Exercise 3.9: Characteristic Curve for Cosine PDF

Rectangular and cosine PDF

We are looking for a continuous, monotonically increasing nonlinear characteristic $y =g(x)$, which generates a new random variable with "cosine" PDF from a between $-1$ and $+1$ uniformly distributed random variable $x$:

$$f_y(y)=A\cdot\cos({\pi}/{2}\cdot y).$$

The random variable $y$ can also only take values between $-1$ and $+1$.
The two density functions $f_x(x)$ and $f_y(y)$ are sketched on the right.

Hints:

The exercise belongs to the chapter Exponentially Distributed Random Variables.
In particular, reference is made to the page Transformation of random variables.

Question

	Outside the range $-1 \le x \le +1$ ⇒ $g(x)$ can be arbitrary.
	The characteristic curve must be symmetrical about $x= 0$ : $g(-x) = g(x)$.
	The random variable $y$ has a smaller variance than $x$.

$A \ = \ $

$h'(y = 0) \ = \ $

$h(y=1) \ = \ $

$g(x = 1) \ = \ $

Solution

(1) Correct are statements 1 and 3:

Since $x$ can only take values between $\pm 1$ , the course of the characteristic curve outside of this range is irrelevant for the random variable $y$ .
The condition $g(-x) = g(x)$ does not have to be met. There are any number of characteristic curves that can generate the desired PDF.
For example, the characteristic curve calculated in point (5) is point symmetric: $g(-x) = -g(x)$.
The graphical representations of the two density functions already show that $\sigma_y^2 < \sigma_x^2$ is.

(2) The integral over the PDF must always equal $1$ . It follows that:

$$\int_{-\rm 1}^{\rm 1}A\cdot \cos({\pi}/{\rm 2}\cdot y)\, {\rm d} y=\frac{A\cdot \rm 4}{\pi}\hspace{0.3cm} \rightarrow\hspace{0.3cm} A=\frac{\pi}{\rm 4} \hspace{0.15cm}\underline{= \rm 0.785}.$$

(3) The transformation formula can be transformed as follows:

$$f_y(y)=\frac{f_x(x)}{| g'(x)|}\Big|_{\, x=h(y)}=f_x(x)\cdot |h'(y)| \Big|_{\, x=h(y)}.$$

The inverse function $x = h(y)$ of a monotonically increasing characteristic $y = g(x)$ also increases monotonically.
Therefore one does not need to make use of the absolute value and subsequently obtains:

$$h\hspace{0.05cm}'(y)=\frac{f_y(y)}{f_x(x)\Big|_{\, x=h(y)}}={\pi}/{\rm 2}\cdot \cos({\pi}/{2}\cdot y).$$

At the point $y = 0$ the slope has the value $h\hspace{0.05cm}'(y= 0)=π/2\hspace{0.15cm}\underline{\approx 1.571}$.
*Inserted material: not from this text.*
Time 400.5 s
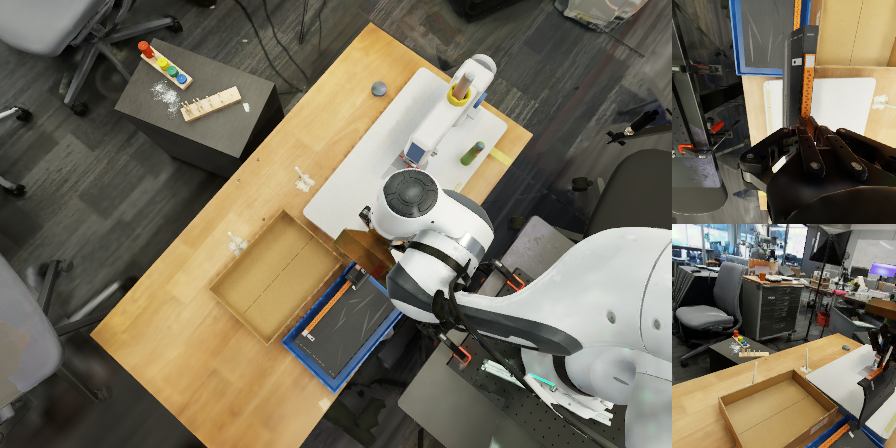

(4) One obtains by (indefinite) integration:

$$h(y)=\int h\hspace{0.05cm}'(y)\, {\rm d} y + C = \frac{\pi}{2}\cdot \frac{2}{\pi}\cdot \sin(\frac{\pi}{ 2}\cdot y) + C.$$

The constraint $h(y= 0) = 0$ leads to the constant $C = 0$ and thus to the result:

$$h(y) = \sin({\pi}/{2}\cdot y) \hspace{0.5cm} \rightarrow\hspace{0.5cm} h(y = 1) \hspace{0.15cm}\underline{= +1}.$$

(5) The inverse function of the function determined in subtask (4) is $x = h(y)$ :

$$y=g(x)={\rm 2}/{\rm \pi}\cdot \rm arcsin({\it x}).$$

This characteristic increases monotonically in the range $-1 \le x \le +1$ from $y = -1$ to $y = +1$ .
So the value we are looking for is $g(x= 1) \hspace{0.15cm}\underline{= +1}$.